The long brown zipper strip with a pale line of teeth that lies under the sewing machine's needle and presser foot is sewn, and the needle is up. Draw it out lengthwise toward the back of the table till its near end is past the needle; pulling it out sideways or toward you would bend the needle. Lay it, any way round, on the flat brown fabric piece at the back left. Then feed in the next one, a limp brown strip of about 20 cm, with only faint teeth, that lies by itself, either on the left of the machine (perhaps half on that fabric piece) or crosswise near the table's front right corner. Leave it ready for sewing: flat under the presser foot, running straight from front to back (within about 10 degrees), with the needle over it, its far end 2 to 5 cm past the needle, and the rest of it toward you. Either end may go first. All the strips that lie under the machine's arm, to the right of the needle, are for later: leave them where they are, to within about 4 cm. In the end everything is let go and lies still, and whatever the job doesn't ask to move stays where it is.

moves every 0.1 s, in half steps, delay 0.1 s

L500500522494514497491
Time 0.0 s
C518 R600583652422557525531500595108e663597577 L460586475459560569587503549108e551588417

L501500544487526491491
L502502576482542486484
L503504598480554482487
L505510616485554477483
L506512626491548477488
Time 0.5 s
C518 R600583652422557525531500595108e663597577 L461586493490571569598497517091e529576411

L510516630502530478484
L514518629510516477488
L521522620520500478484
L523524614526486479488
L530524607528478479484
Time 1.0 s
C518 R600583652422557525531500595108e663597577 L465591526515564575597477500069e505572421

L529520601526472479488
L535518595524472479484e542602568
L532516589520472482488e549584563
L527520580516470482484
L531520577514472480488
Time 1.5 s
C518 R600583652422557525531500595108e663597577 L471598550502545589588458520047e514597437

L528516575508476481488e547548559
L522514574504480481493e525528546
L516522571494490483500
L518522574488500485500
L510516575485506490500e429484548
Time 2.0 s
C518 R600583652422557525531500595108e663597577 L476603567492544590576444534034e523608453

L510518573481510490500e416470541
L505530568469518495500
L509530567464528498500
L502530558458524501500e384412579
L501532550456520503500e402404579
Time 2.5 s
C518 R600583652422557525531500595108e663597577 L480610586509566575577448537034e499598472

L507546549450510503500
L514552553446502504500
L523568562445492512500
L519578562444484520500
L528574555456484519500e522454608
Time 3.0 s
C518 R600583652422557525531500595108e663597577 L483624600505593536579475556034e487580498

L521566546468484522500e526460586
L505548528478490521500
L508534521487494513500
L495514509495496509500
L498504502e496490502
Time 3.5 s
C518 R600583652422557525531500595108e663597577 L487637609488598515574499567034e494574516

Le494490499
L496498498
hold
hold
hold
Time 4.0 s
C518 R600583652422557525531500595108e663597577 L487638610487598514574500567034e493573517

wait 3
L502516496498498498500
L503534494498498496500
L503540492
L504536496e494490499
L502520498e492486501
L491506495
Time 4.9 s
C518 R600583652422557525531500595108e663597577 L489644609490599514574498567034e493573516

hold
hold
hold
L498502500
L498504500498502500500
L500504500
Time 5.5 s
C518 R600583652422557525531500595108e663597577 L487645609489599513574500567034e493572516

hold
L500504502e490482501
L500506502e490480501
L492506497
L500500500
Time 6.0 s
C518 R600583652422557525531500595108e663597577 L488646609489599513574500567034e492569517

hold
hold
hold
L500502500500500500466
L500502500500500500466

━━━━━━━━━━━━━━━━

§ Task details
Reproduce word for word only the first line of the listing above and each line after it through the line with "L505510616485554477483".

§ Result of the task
The long brown zipper strip with a pale line of teeth that lies under the sewing machine's needle and presser foot is sewn, and the needle is up. Draw it out lengthwise toward the back of the table till its near end is past the needle; pulling it out sideways or toward you would bend the needle. Lay it, any way round, on the flat brown fabric piece at the back left. Then feed in the next one, a limp brown strip of about 20 cm, with only faint teeth, that lies by itself, either on the left of the machine (perhaps half on that fabric piece) or crosswise near the table's front right corner. Leave it ready for sewing: flat under the presser foot, running straight from front to back (within about 10 degrees), with the needle over it, its far end 2 to 5 cm past the needle, and the rest of it toward you. Either end may go first. All the strips that lie under the machine's arm, to the right of the needle, are for later: leave them where they are, to within about 4 cm. In the end everything is let go and lies still, and whatever the job doesn't ask to move stays where it is.

moves every 0.1 s, in half steps, delay 0.1 s

L500500522494514497491
Time 0.0 s
C518 R600583652422557525531500595108e663597577 L460586475459560569587503549108e551588417

L501500544487526491491
L502502576482542486484
L503504598480554482487
L505510616485554477483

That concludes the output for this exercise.